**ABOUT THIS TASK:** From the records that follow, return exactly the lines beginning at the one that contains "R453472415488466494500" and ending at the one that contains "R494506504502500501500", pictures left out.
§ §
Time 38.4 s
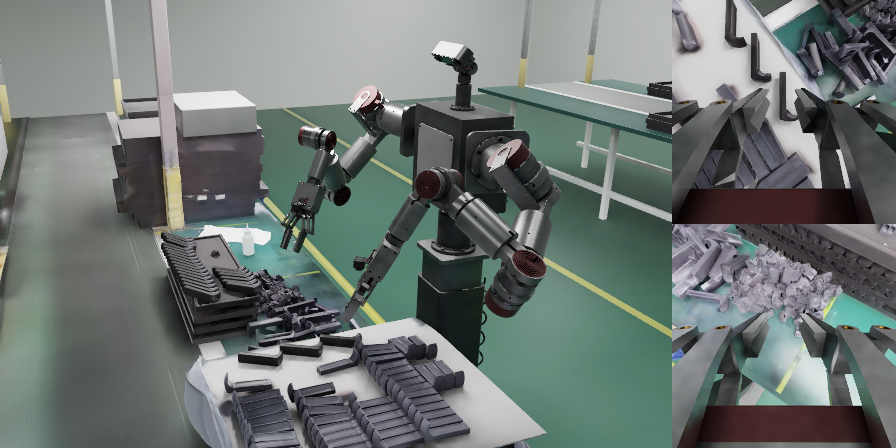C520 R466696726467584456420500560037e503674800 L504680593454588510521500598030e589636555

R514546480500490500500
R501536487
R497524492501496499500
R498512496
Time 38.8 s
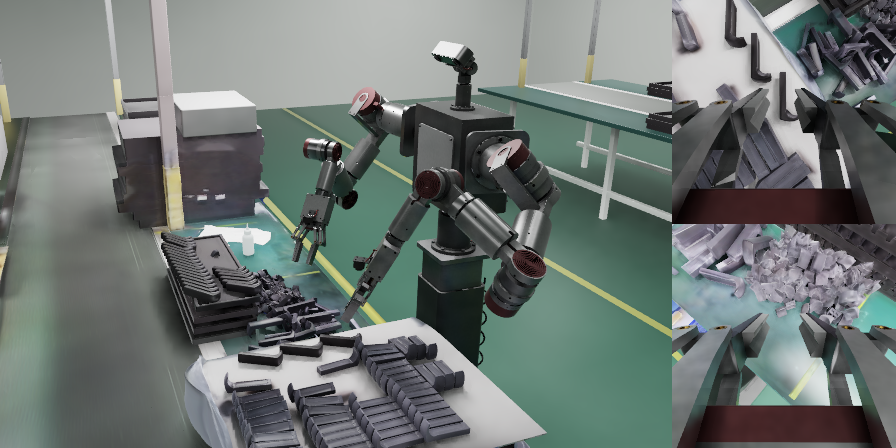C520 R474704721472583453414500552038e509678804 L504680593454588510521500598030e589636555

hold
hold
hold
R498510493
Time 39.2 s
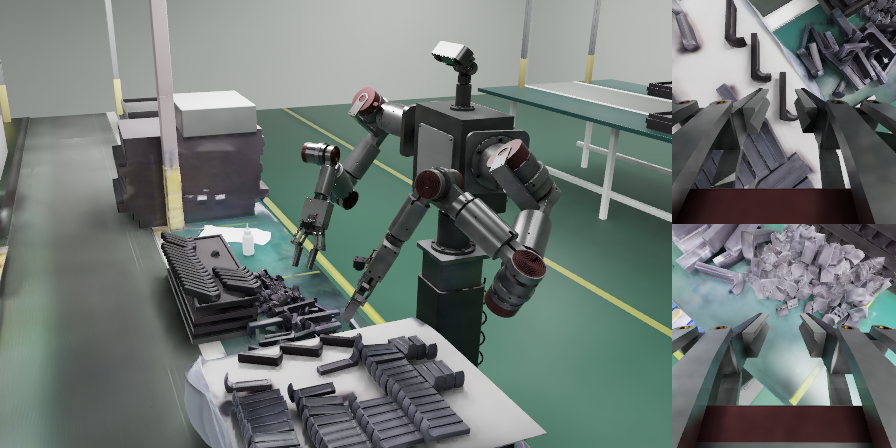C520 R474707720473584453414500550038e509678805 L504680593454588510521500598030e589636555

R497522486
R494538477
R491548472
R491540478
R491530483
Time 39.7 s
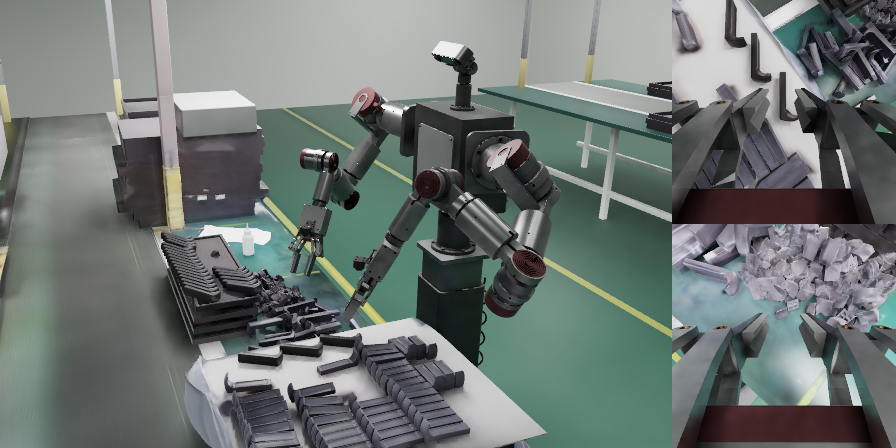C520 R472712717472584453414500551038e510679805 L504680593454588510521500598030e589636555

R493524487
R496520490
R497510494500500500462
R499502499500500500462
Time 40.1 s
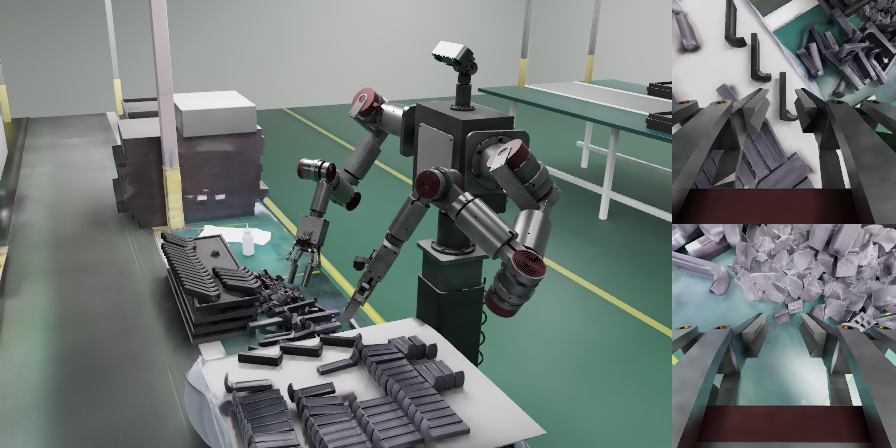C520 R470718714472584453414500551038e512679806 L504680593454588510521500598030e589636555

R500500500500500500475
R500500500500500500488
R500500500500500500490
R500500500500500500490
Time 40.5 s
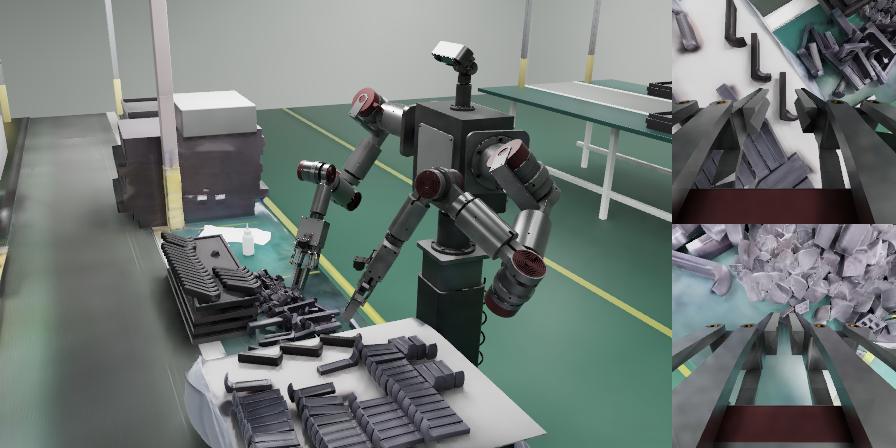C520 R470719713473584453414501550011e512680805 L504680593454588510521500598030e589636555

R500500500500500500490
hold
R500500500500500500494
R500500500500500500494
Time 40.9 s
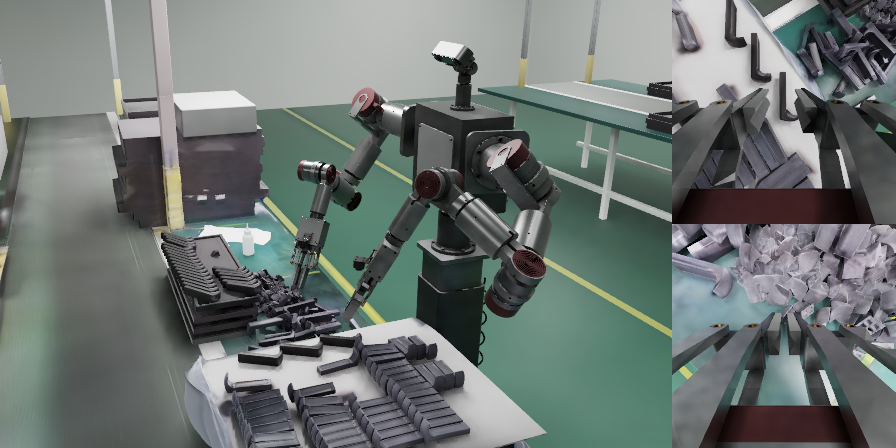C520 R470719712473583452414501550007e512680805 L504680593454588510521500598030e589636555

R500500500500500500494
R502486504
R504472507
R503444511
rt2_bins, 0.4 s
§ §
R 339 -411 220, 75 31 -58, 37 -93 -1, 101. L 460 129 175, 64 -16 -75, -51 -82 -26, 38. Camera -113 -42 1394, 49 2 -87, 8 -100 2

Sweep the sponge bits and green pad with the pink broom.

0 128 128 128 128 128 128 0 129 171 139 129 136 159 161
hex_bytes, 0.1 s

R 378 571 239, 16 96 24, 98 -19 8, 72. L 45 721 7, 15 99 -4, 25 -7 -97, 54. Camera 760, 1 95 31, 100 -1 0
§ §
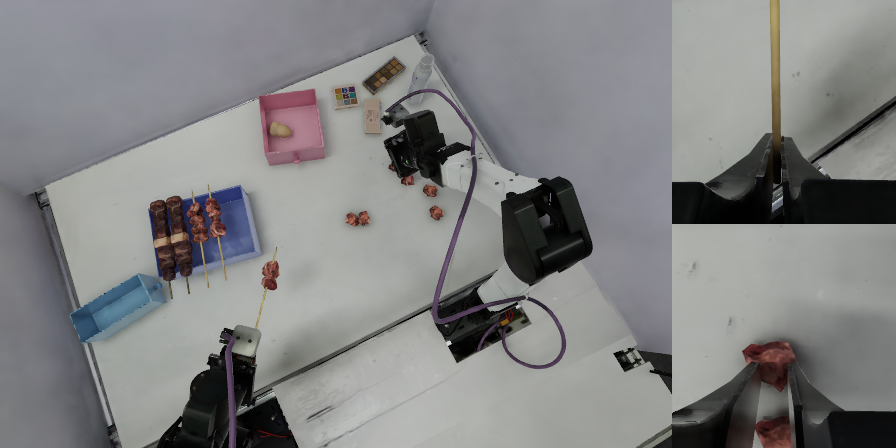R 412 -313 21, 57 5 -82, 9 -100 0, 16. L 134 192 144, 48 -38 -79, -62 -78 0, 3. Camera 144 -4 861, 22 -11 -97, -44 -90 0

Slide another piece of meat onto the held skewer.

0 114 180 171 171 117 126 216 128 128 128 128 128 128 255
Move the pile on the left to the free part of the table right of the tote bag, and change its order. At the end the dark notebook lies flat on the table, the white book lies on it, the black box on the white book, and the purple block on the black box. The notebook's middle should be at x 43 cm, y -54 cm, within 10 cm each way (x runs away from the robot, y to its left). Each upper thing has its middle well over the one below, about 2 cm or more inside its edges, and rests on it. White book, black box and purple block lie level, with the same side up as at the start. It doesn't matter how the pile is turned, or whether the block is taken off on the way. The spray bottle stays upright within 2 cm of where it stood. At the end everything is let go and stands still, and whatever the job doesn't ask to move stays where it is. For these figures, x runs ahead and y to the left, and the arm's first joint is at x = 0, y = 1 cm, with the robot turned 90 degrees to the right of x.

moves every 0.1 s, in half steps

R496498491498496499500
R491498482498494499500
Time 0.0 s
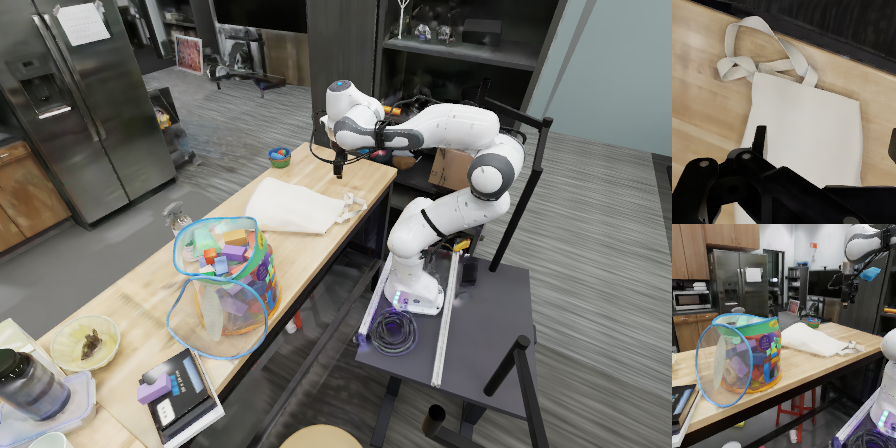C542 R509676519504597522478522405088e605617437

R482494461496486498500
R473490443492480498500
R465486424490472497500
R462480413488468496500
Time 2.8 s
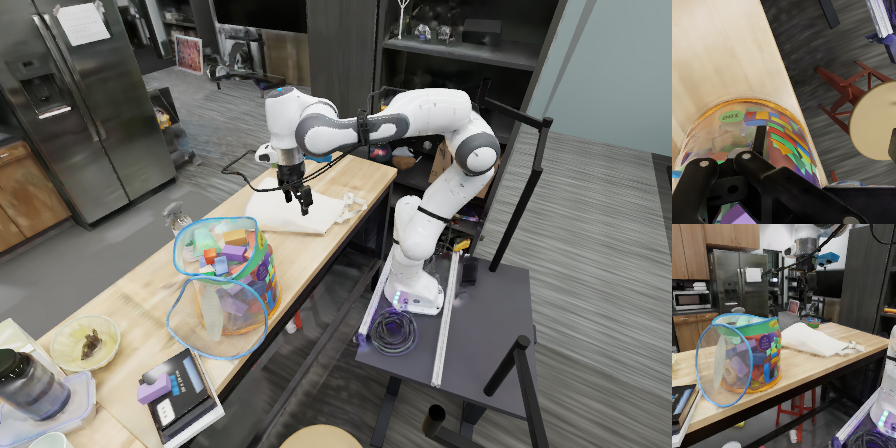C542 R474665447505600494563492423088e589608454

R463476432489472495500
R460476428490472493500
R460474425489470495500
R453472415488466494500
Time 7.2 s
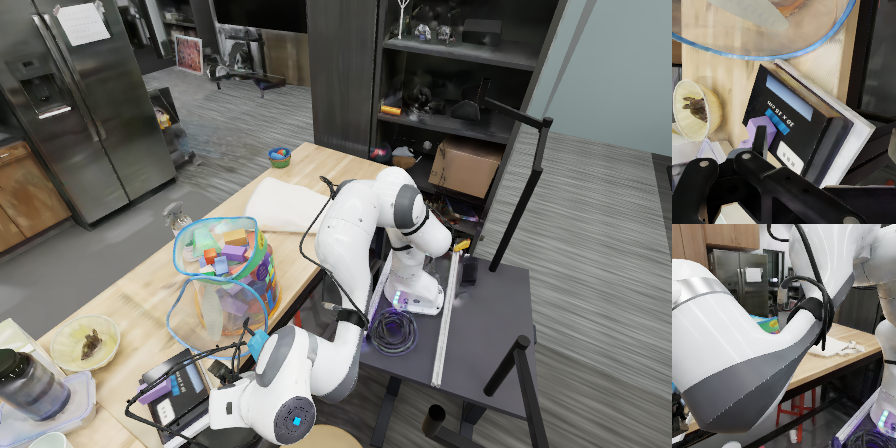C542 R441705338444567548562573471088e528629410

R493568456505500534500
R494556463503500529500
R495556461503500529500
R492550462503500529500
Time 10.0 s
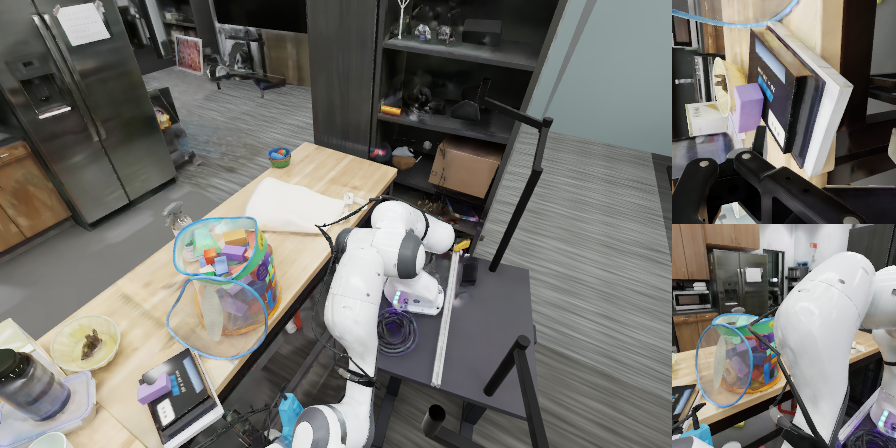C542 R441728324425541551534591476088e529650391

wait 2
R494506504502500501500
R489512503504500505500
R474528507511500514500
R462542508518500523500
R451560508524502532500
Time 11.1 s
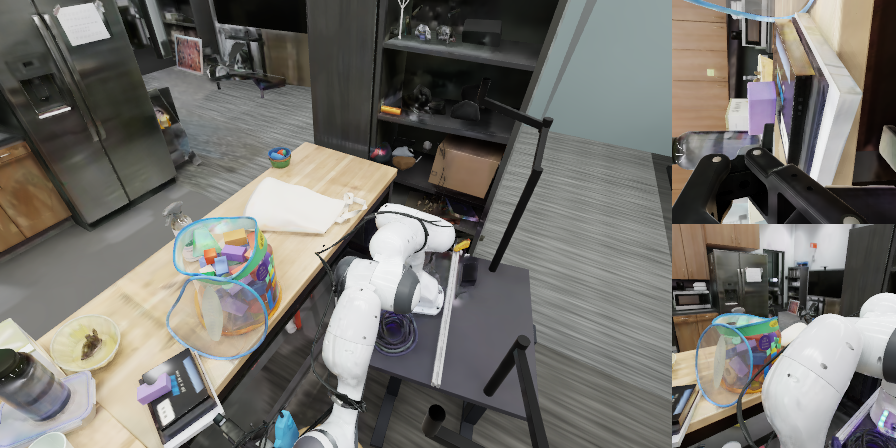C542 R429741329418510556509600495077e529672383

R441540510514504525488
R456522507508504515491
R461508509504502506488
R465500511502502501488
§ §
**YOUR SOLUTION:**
R453472415488466494500
Time 7.2 s
C542 R441705338444567548562573471088e528629410

R493568456505500534500
R494556463503500529500
R495556461503500529500
R492550462503500529500
Time 10.0 s
C542 R441728324425541551534591476088e529650391

wait 2
R494506504502500501500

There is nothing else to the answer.